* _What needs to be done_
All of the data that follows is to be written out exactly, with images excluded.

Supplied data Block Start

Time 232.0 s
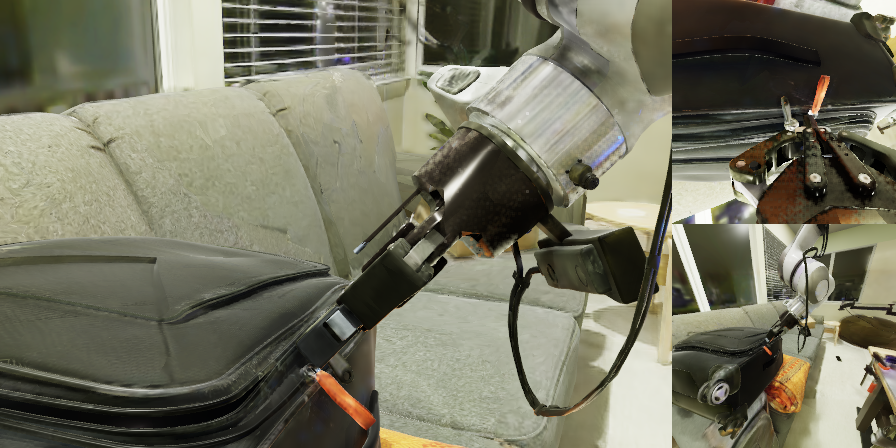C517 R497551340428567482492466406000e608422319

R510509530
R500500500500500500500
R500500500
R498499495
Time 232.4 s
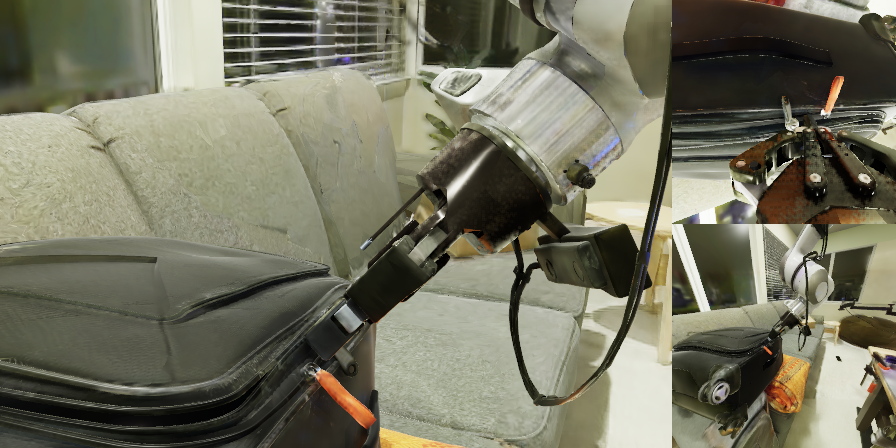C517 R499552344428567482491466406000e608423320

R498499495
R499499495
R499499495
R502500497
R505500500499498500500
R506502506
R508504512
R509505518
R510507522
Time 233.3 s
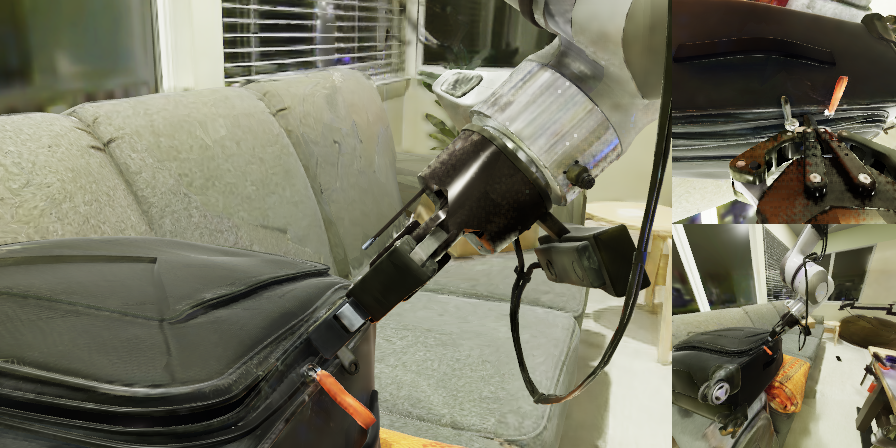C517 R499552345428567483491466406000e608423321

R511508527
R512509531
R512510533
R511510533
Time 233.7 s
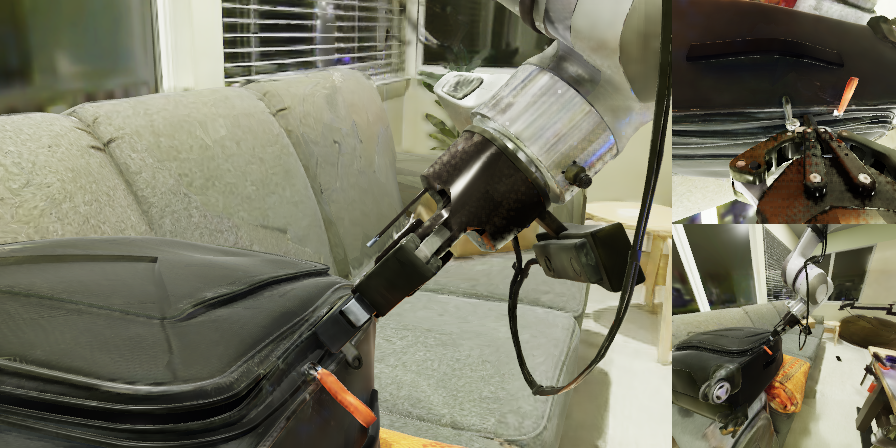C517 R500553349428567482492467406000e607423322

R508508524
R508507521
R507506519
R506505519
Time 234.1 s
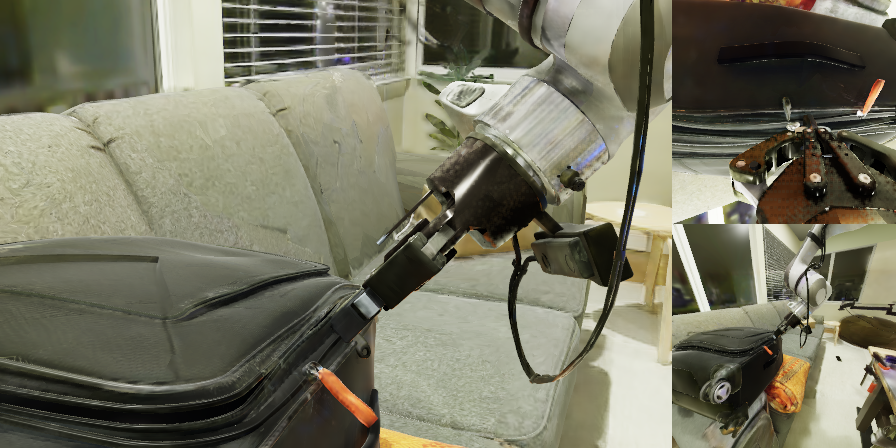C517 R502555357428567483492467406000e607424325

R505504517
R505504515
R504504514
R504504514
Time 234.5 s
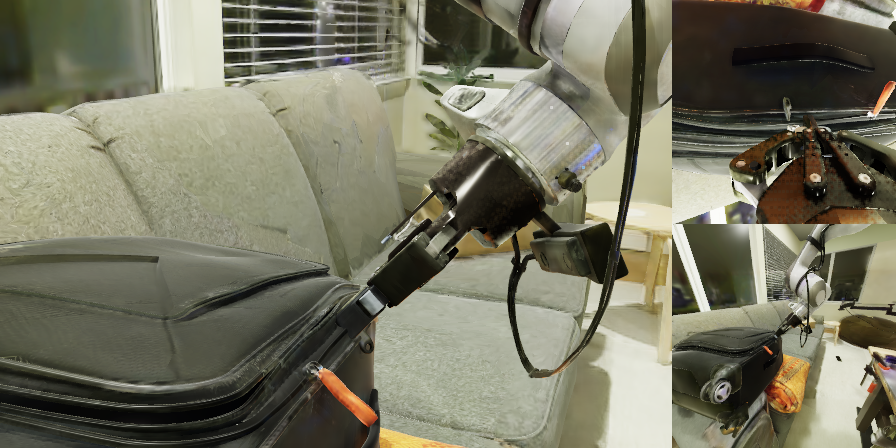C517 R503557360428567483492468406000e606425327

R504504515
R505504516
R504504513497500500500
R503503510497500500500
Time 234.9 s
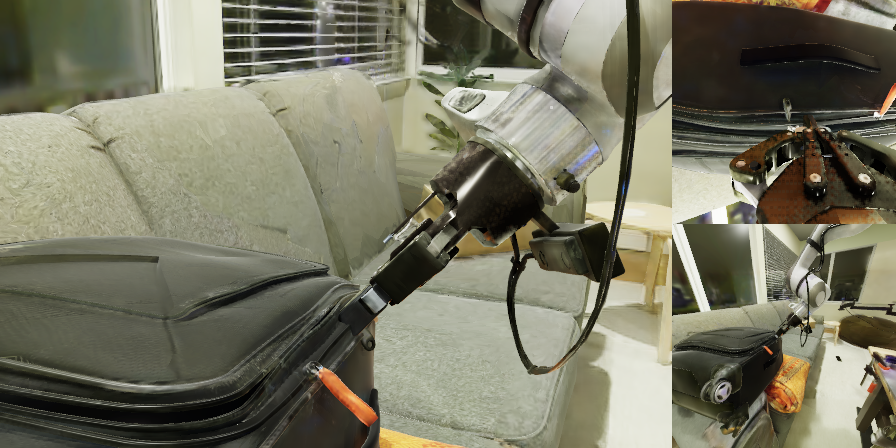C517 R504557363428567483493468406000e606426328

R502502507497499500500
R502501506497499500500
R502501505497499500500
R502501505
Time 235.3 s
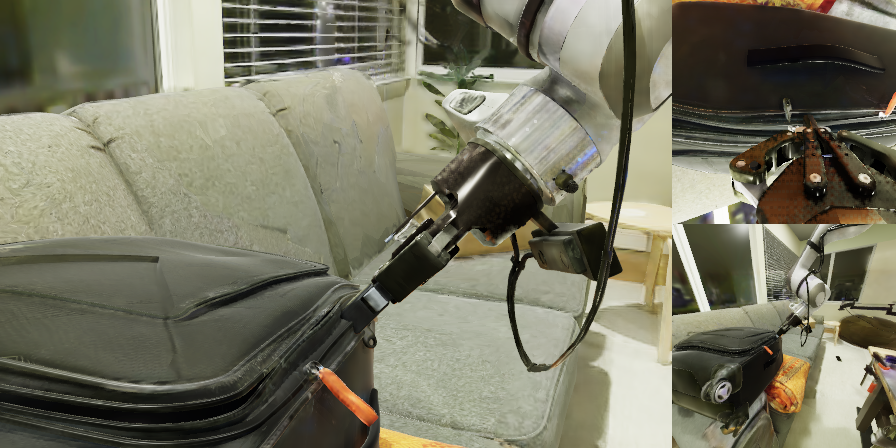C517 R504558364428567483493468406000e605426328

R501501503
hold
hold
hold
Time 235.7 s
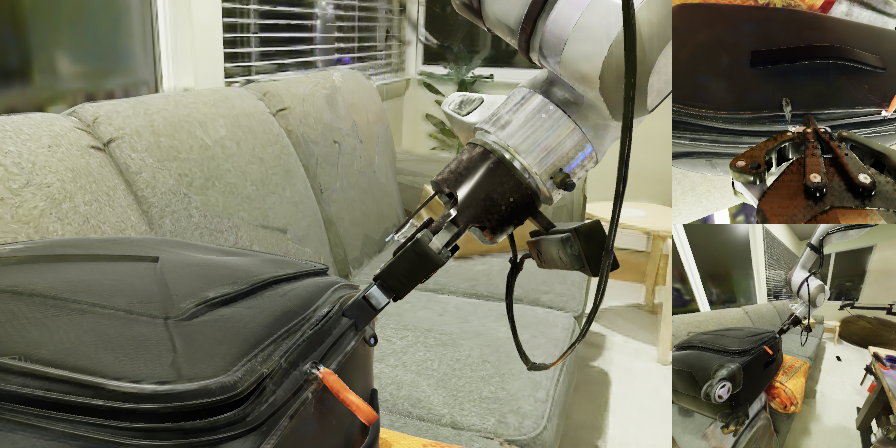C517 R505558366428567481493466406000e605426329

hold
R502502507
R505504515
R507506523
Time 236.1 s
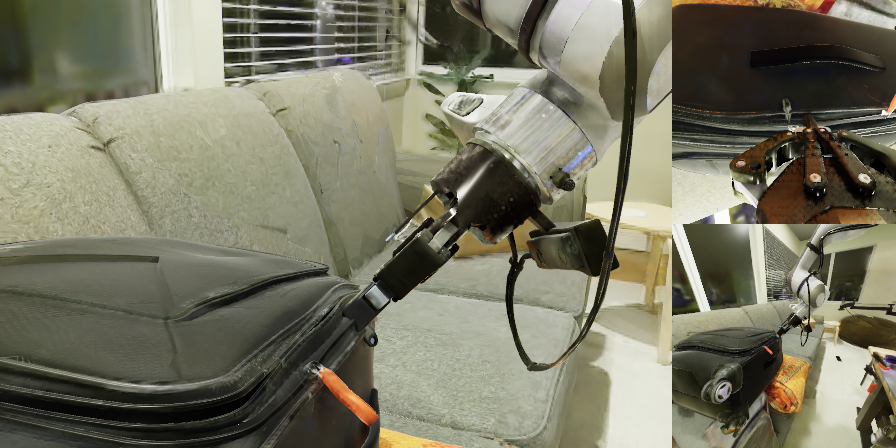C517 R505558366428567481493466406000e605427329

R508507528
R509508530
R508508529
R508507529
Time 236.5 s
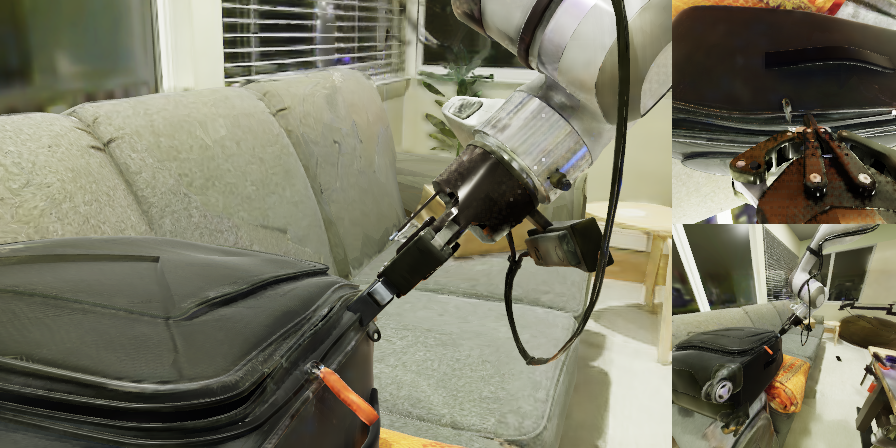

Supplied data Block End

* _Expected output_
Time 232.0 s
C517 R497551340428567482492466406000e608422319

R510509530
R500500500500500500500
R500500500
R498499495
Time 232.4 s
C517 R499552344428567482491466406000e608423320

R498499495
R499499495
R499499495
R502500497
R505500500499498500500
R506502506
R508504512
R509505518
R510507522
Time 233.3 s
C517 R499552345428567483491466406000e608423321

R511508527
R512509531
R512510533
R511510533
Time 233.7 s
C517 R500553349428567482492467406000e607423322

R508508524
R508507521
R507506519
R506505519
Time 234.1 s
C517 R502555357428567483492467406000e607424325

R505504517
R505504515
R504504514
R504504514
Time 234.5 s
C517 R503557360428567483492468406000e606425327

R504504515
R505504516
R504504513497500500500
R503503510497500500500
Time 234.9 s
C517 R504557363428567483493468406000e606426328

R502502507497499500500
R502501506497499500500
R502501505497499500500
R502501505
Time 235.3 s
C517 R504558364428567483493468406000e605426328

R501501503
hold
hold
hold
Time 235.7 s
C517 R505558366428567481493466406000e605426329

hold
R502502507
R505504515
R507506523
Time 236.1 s
C517 R505558366428567481493466406000e605427329

R508507528
R509508530
R508508529
R508507529
Time 236.5 s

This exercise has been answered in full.